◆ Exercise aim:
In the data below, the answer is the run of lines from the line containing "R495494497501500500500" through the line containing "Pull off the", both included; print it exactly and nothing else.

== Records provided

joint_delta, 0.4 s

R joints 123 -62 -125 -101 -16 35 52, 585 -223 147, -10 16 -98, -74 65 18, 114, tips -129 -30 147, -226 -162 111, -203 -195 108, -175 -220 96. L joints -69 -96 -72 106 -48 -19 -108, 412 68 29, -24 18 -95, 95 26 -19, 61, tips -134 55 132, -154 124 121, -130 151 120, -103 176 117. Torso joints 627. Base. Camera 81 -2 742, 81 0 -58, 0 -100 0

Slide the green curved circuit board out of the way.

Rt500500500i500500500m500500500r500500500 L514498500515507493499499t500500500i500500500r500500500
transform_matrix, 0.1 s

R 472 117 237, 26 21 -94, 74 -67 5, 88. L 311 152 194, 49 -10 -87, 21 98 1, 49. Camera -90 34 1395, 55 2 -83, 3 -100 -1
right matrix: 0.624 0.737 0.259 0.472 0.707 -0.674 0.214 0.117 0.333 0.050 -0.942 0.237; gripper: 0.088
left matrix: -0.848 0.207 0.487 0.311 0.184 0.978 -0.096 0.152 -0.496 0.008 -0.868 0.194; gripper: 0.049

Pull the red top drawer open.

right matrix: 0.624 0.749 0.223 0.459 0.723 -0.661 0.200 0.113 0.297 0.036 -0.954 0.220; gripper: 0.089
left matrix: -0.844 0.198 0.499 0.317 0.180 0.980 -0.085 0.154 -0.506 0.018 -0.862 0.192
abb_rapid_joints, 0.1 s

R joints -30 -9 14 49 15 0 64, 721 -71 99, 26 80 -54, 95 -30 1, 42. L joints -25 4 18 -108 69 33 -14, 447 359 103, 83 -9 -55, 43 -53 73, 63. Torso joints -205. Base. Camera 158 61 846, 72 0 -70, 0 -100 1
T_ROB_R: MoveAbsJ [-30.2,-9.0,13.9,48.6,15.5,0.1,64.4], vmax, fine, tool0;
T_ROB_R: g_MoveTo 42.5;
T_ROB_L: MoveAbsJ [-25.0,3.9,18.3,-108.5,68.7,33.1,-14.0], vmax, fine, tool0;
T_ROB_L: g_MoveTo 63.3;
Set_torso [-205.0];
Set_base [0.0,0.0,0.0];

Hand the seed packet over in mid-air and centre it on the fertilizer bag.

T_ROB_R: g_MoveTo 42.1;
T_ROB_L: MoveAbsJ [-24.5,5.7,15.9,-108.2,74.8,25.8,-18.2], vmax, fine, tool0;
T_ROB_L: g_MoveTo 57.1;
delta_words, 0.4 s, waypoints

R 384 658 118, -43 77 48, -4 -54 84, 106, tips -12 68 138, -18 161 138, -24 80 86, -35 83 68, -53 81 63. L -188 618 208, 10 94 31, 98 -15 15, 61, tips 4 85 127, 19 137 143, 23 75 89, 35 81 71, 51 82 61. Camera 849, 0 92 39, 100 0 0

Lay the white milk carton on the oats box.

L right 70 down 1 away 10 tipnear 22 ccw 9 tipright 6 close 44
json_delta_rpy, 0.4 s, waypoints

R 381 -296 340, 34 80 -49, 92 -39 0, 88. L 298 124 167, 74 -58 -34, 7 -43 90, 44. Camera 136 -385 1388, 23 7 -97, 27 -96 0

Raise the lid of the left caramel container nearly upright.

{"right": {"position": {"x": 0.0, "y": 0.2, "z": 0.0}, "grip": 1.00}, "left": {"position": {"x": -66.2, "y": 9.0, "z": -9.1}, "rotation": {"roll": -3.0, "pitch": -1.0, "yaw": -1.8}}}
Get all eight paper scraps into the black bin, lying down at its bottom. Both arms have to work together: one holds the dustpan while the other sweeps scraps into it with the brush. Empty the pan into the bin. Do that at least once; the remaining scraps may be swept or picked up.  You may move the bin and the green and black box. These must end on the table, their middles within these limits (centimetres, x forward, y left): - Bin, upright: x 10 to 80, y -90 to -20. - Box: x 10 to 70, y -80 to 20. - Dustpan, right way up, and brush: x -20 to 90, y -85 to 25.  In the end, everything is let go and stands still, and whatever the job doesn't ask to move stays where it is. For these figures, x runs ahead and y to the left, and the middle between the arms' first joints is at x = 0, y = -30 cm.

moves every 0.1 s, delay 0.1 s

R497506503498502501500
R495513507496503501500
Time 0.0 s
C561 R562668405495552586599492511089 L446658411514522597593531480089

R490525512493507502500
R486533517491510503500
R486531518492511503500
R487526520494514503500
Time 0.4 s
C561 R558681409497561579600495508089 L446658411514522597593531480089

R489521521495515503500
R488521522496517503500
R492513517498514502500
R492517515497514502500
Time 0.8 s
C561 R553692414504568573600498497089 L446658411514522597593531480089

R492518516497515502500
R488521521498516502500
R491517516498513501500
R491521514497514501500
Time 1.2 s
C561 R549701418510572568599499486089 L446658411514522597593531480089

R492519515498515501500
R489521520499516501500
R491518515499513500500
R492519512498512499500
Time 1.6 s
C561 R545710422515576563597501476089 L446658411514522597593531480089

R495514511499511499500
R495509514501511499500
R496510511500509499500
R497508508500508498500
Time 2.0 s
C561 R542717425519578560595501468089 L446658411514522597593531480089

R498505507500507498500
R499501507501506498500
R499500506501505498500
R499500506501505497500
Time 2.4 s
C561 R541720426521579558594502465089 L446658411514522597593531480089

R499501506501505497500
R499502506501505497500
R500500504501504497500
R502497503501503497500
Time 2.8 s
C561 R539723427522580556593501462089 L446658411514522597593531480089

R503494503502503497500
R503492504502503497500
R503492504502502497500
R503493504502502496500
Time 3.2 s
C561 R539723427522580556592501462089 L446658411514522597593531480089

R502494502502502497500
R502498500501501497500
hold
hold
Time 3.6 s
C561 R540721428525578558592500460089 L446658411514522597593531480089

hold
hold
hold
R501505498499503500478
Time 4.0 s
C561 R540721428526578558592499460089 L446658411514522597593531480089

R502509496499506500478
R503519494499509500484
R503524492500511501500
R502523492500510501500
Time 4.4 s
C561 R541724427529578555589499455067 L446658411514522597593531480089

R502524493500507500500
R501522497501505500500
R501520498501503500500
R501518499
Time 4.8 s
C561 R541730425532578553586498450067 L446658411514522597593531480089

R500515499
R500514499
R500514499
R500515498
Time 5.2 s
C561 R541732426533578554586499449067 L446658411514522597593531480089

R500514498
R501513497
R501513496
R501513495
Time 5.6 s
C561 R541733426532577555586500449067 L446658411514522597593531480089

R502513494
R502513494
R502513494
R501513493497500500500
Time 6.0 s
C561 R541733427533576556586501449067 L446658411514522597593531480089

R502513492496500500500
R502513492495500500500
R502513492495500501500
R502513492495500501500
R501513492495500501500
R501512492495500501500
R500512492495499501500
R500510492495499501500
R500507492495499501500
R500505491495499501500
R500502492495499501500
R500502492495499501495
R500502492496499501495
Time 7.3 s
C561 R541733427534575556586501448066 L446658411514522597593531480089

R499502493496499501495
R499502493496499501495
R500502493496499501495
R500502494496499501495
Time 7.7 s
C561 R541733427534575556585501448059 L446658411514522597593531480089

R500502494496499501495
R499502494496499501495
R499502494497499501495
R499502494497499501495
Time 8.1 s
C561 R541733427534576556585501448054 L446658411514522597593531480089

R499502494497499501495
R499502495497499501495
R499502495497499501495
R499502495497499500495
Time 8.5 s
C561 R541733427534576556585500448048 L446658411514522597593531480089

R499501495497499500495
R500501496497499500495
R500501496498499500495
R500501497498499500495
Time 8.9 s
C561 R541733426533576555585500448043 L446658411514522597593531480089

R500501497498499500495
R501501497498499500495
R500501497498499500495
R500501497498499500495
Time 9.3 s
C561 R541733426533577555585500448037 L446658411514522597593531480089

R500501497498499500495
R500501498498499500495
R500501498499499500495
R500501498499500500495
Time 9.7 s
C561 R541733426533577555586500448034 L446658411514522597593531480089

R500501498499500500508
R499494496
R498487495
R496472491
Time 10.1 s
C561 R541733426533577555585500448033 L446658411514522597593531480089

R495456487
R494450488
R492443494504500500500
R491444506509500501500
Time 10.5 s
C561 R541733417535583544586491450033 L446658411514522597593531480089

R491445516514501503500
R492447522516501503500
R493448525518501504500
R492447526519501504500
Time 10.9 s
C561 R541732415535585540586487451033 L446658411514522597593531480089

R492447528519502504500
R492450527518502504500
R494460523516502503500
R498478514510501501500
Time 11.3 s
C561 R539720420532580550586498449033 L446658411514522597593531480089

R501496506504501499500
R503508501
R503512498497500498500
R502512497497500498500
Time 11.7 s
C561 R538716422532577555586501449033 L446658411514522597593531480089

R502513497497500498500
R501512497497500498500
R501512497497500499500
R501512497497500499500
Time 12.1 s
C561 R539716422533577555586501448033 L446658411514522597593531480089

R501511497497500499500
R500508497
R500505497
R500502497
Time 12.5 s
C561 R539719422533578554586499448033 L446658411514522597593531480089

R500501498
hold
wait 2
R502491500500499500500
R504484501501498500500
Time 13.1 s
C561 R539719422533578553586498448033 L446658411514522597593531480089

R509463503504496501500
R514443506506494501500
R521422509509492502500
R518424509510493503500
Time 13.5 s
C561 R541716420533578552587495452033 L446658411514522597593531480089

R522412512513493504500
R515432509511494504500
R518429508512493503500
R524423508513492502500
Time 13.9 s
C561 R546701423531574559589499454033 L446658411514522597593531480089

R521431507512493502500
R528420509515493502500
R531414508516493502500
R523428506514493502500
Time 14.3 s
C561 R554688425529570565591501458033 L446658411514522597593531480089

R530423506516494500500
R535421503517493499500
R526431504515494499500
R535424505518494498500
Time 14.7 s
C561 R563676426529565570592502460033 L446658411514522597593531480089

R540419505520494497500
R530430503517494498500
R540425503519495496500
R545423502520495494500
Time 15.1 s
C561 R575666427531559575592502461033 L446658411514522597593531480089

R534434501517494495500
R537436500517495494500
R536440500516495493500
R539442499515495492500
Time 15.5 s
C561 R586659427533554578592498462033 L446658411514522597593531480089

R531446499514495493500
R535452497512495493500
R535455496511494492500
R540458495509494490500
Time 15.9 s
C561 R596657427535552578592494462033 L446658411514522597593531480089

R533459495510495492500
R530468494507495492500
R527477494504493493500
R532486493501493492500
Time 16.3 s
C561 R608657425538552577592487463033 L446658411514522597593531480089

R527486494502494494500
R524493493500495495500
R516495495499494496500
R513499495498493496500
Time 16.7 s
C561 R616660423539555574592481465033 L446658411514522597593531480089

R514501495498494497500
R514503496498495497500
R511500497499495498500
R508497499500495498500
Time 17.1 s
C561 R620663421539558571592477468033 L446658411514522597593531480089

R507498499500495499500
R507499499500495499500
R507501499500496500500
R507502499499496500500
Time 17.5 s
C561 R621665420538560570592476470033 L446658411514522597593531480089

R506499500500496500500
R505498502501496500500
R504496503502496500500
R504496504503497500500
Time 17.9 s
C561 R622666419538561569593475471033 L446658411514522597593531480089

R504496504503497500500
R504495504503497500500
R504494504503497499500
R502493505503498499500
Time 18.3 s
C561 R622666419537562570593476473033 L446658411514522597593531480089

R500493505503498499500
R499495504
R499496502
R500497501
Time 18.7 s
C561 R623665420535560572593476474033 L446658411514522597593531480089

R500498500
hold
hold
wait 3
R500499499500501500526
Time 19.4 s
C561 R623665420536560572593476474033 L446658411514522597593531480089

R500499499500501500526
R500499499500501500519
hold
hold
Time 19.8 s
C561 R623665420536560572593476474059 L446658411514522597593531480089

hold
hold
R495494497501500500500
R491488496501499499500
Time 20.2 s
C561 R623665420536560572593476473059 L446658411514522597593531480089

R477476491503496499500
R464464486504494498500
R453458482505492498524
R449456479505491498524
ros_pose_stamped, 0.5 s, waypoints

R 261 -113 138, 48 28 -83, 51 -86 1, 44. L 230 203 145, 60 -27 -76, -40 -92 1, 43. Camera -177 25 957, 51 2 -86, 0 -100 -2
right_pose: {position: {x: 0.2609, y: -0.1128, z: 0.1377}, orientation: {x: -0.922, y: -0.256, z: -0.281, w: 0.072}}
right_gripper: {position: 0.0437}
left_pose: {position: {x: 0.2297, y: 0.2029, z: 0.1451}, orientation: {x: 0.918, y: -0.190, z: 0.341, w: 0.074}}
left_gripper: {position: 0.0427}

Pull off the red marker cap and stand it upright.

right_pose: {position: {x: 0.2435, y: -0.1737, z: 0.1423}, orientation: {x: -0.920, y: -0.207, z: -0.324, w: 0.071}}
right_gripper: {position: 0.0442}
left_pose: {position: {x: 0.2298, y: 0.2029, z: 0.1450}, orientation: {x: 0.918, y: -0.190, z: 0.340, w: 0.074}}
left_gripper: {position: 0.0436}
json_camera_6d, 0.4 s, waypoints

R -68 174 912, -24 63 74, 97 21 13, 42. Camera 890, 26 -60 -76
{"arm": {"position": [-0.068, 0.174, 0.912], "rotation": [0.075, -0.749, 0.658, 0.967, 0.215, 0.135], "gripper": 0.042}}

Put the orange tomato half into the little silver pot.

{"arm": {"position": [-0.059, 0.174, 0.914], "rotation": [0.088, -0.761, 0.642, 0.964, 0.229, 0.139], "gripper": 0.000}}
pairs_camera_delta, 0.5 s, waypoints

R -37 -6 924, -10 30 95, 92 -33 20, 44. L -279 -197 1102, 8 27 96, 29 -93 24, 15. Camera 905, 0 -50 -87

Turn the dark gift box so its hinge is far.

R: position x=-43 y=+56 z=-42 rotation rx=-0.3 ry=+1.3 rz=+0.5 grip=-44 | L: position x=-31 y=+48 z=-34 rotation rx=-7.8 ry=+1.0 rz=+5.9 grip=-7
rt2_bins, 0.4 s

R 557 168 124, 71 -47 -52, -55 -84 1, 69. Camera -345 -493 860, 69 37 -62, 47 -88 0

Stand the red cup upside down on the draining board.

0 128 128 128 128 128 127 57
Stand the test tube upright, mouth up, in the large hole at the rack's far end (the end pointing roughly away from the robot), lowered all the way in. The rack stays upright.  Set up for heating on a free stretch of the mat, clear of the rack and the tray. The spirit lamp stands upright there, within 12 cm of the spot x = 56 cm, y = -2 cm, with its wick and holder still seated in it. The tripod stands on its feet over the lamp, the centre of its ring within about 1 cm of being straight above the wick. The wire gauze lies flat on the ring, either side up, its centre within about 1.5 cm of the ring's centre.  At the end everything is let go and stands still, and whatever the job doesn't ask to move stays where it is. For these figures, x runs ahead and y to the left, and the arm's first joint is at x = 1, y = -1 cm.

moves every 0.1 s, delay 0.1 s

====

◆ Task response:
R495494497501500500500
R491488496501499499500
Time 20.2 s
C561 R623665420536560572593476473059 L446658411514522597593531480089

R477476491503496499500
R464464486504494498500
R453458482505492498524
R449456479505491498524
ros_pose_stamped, 0.5 s, waypoints

R 261 -113 138, 48 28 -83, 51 -86 1, 44. L 230 203 145, 60 -27 -76, -40 -92 1, 43. Camera -177 25 957, 51 2 -86, 0 -100 -2
right_pose: {position: {x: 0.2609, y: -0.1128, z: 0.1377}, orientation: {x: -0.922, y: -0.256, z: -0.281, w: 0.072}}
right_gripper: {position: 0.0437}
left_pose: {position: {x: 0.2297, y: 0.2029, z: 0.1451}, orientation: {x: 0.918, y: -0.190, z: 0.341, w: 0.074}}
left_gripper: {position: 0.0427}

Pull off the red marker cap and stand it upright.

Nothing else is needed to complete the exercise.